王富超《红楼小讲》——第二十八讲 怎么写宝玉

作者: 指间渡石 | 来源:发表于2020-07-01 22:32 被阅读0次

    1.一部《石头记》——后来叫作《红楼梦》,本来就是以宝玉一生的遭逢经历为主体的书,雪芹十年辛苦,百种艰难,费尽精神心血,笔墨才情,所为何事?只为写出宝玉其人而已。那么,他的浑身解数,全副本领,都要为宝玉而施展,为宝玉而运用,此义自无可疑,试看古今中外,不管哪个作家,都必然是全神贯注、全力以赴地来写他自己最心爱最赞赏的主人公的,雪芹焉能例外?然而,异事就发生在这里。

    照一般情形讲,作家既然竭尽心思地去描写刻画他的主人公,那一定是会把最美好的词句来赞美颂扬他。只有专门以写坏人坏事为主角主题的书,才应另论,如《金瓶梅》中的西门庆,是例。可是,曹雪芹却一反常例。他专门以贬笔写宝玉,他对宝玉有很多不敬之词,一部书中几乎尽是说宝玉的坏话。此为何故?岂不令人猜疑?岂不令人诧异?这就颇值得我辈读者齐来思索参详了。

    2.曹雪芹对宝玉的笔法的“基调”是贬词,而并不是赞语。

    3.雪芹的笔又永远不是“单打一”的。他在“众人皆欲杀”之中,却也极个别地忽出一二家“吾意独怜才”的映衬法。据我看来,雪芹用明笔给宝玉也布置了两位知音之人,对之独有嘉评。要问是谁?这就是清虚观的“大幻真人”张道士和“太虚幻境”的警幻仙姑。两位“神仙”,都沾“幻”字的边儿,且都为他讲了几句好话。

    4.清虚观的张爷爷,称赞了宝玉,说他的诗句书法都好得了不得,并为哥儿颇表不平:这么好的孩子,怎么还抱怨他不读书呢?他不单是称赞辩护,而且指出一点要义,经史太君即可证明:就是宝玉的一切,从体貌风神,到言谈举止,都极像他的祖父。——这么一来,事情确实是复杂起来了!
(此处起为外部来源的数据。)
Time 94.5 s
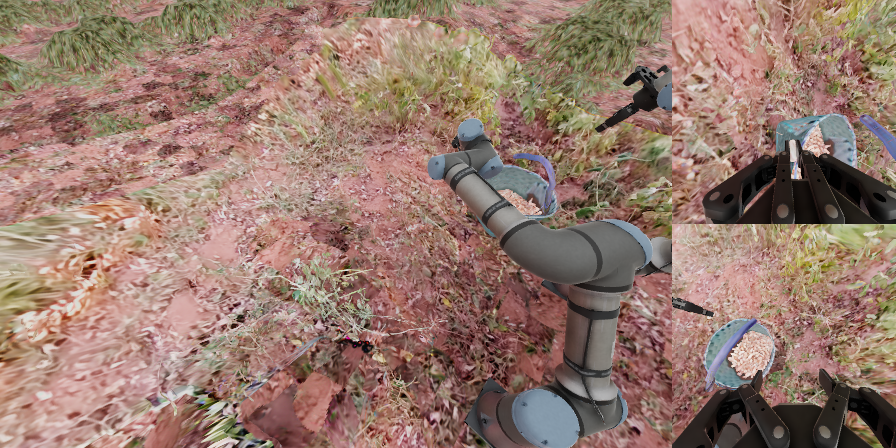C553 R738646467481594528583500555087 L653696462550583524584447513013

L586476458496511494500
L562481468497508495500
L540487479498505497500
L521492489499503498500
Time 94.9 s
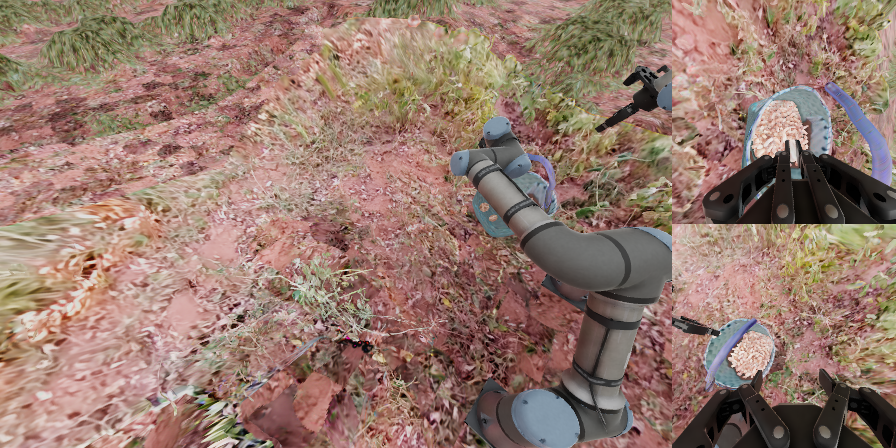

    5.如果你从衣饰上看雪芹如何用它来助写人的神采,那么你会发现有味的“规律”——

    一、男人的衣饰,一字不屑。(严格之至。)

    二、但写女儿,又只重在熙凤、湘云二人。其次是探春。晴雯、芳官,偶予一二特笔。其馀那么多的女流,也不正写一字。(怪不怪?)

    三、宝玉虽为男性,却写他的衣饰,而且是重笔叠笔。(何也?)

    这儿意味深长,你可曾想过?如照拙见粗解,不难明白:雪芹著书不为男子,只传女儿;宝玉虽属于男,但性与女亲,甚异于世俗“浊物”——原系一部书的真正的主人公,故特笔“优待”。女中主角是谁?大家皆认黛、钗。我谓不然。与全书盛衰聚散最有关的女主角是熙凤,而与宝玉最为亲厚、结尾重逢吊梦者乃是湘云。当你咀嚼这内中滋味时,便会若有所悟。
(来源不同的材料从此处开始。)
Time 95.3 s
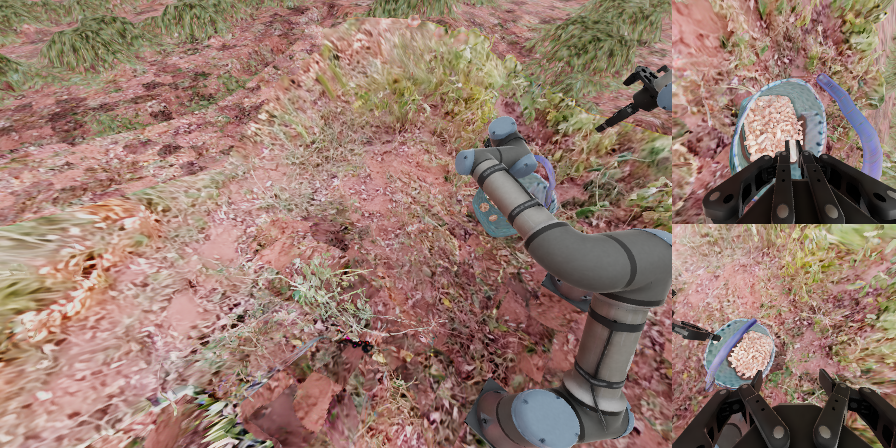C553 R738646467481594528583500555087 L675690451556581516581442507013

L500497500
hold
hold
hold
    6.你看看这种“衣纹学”的笔法,是繁是简?是描是写?是吴带还是曹衣?是飘举还是稠叠?我说是他明明用的写法而非描法,却给你一个“工笔重彩”的感受,对不对?他实际“只列名色”,一笔也未“勾”、“描”!

    王熙凤的音容衣饰,到第六回刘姥姥眼中,再现一番风光景象,别人也是没有这例的。——在这儿,你可看见熙凤目中看到的黛玉初来,她是如何的衣妆打扮吗?又为什么一字也无?

    至于宝玉,那在本回就是叠笔——

    一语未了,只听外面一阵脚步响,丫鬟进来笑道:“宝玉来了!”黛玉心中正疑惑着:“这个宝玉,不知是怎生个惫懒人物,懵懂顽童?——倒不见那蠢物也罢了。”心中想着,忽见丫鬟话未报完,已进来了一位年轻的公子:头上戴着束发嵌宝紫金冠,齐眉勒着二龙抢珠金抹额;穿一件二色金百蝶穿花大红箭袖,束着五彩丝攒花结长穗宫绦,外罩石青起花八团倭缎排穗褂;登着青缎粉底小朝靴。面若中秋之月,色如春晓之花,鬓若刀裁,眉如墨画,面如桃瓣,目若秋波。虽怒时而若笑,即瞋视而有情。项上金螭璎珞,又有一根五色丝绦,系着一块美玉。……只见这宝玉向贾母请了安,贾母便命:“去见你娘来。”宝玉即转身去了。一时回来,再看,已换了冠带:头上周围一转的短发,都结成小辫,红丝结束,共攒至顶中胎发,总编一根大辫,黑亮如漆,从顶至梢,一串四颗大珠,用金八宝坠角;身上穿着银红撒花半旧大袄,仍旧带着项圈、宝玉、寄名锁、护身符等物;下面半露松花撒花绫裤腿,锦边弹墨袜,厚底大红鞋。越显得面如敷粉,唇若施脂;转盼多情,语言常笑。天然一段风骚,全在眉梢;平生万种情思,悉堆眼角。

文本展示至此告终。